With sheep and shaggy goats the porkers bled,
And the proud steer was on the marble spread;
With fire prepared, they deal the morsels round,
Wine rosy bright the brimming goblets crown'd.
* * * * *
Disposed apart, Ulysses shares the treat;
A trivet table and ignobler seat,
The Prince assigns---
Odyssey, Book XXI
The Prior Aymer had taken the opportunity afforded him, of
changing his riding robe for one of yet more costly materials,
over which he wore a cope curiously embroidered. Besides the
massive golden signet ring, which marked his ecclesiastical
dignity, his fingers, though contrary to the canon, were loaded
with precious gems; his sandals were of the finest leather which
was imported from Spain; his beard trimmed to as small dimensions
as his order would possibly permit, and his shaven crown
concealed by a scarlet cap richly embroidered.

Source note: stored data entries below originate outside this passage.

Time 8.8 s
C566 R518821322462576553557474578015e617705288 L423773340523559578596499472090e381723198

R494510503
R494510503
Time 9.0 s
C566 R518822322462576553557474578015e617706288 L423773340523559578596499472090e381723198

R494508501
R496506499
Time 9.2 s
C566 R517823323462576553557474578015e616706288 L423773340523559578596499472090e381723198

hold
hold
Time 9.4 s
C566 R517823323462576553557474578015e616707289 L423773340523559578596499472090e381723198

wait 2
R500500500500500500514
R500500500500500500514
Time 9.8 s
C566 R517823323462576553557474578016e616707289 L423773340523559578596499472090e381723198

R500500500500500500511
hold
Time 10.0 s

The appearance of the Knight Templar was also changed; and,
though less studiously bedecked with ornament, his dress was as
rich, and his appearance far more commanding, than that of his
companion. He had exchanged his shirt of mail for an under tunic
of dark purple silk, garnished with furs, over which flowed his
long robe of spotless white, in ample folds. The eight-pointed
cross of his order was cut on the shoulder of his mantle in black
velvet. The high cap no longer invested his brows, which were
only shaded by short and thick curled hair of a raven blackness,
corresponding to his unusually swart complexion. Nothing could
be more gracefully majestic than his step and manner, had they
not been marked by a predominant air of haughtiness, easily
acquired by the exercise of unresisted authority.
These two dignified persons were followed by their respective
attendants, and at a more humble distance by their guide, whose
figure had nothing more remarkable than it derived from the usual
weeds of a pilgrim. A cloak or mantle of coarse black serge,
enveloped his whole body. It was in shape something like the
cloak of a modern hussar, having similar flaps for covering the
arms, and was called a "Sclaveyn", or "Sclavonian". Coarse
sandals, bound with thongs, on his bare feet; a broad and shadowy
hat, with cockle-shells stitched on its brim, and a long staff
shod with iron, to the upper end of which was attached a branch
of palm, completed the palmer's attire. He followed modestly the
last of the train which entered the hall, and, observing that the
lower table scarce afforded room sufficient for the domestics of
Cedric and the retinue of his guests, he withdrew to a settle
placed beside and almost under one of the large chimneys, and
seemed to employ himself in drying his garments, until the
retreat of some one should make room at the board, or the
hospitality of the steward should supply him with refreshments in
the place he had chosen apart.
Cedric rose to receive his guests with an air of dignified
hospitality, and, descending from the dais, or elevated part of
his hall, made three steps towards them, and then awaited their
"I grieve," he said, "reverend Prior, that my vow binds me to
advance no farther upon this floor of my fathers, even to receive
such guests as you, and this valiant Knight of the Holy Temple.
But my steward has expounded to you the cause of my seeming
discourtesy. Let me also pray, that you will excuse my speaking
to you in my native language, and that you will reply in the same
if your knowledge of it permits; if not, I sufficiently
understand Norman to follow your meaning."
"Vows," said the Abbot, "must be unloosed, worthy Franklin, or
permit me rather to say, worthy Thane, though the title is
antiquated. Vows are the knots which tie us to Heaven---they are
the cords which bind the sacrifice to the horns of the altar,
---and are therefore,---as I said before,---to be unloosened and
discharged, unless our holy Mother Church shall pronounce the
contrary. And respecting language, I willingly hold
communication in that spoken by my respected grandmother, Hilda
of Middleham, who died in odour of sanctity, little short, if we
may presume to say so, of her glorious namesake, the blessed
Saint Hilda of Whitby, God be gracious to her soul!"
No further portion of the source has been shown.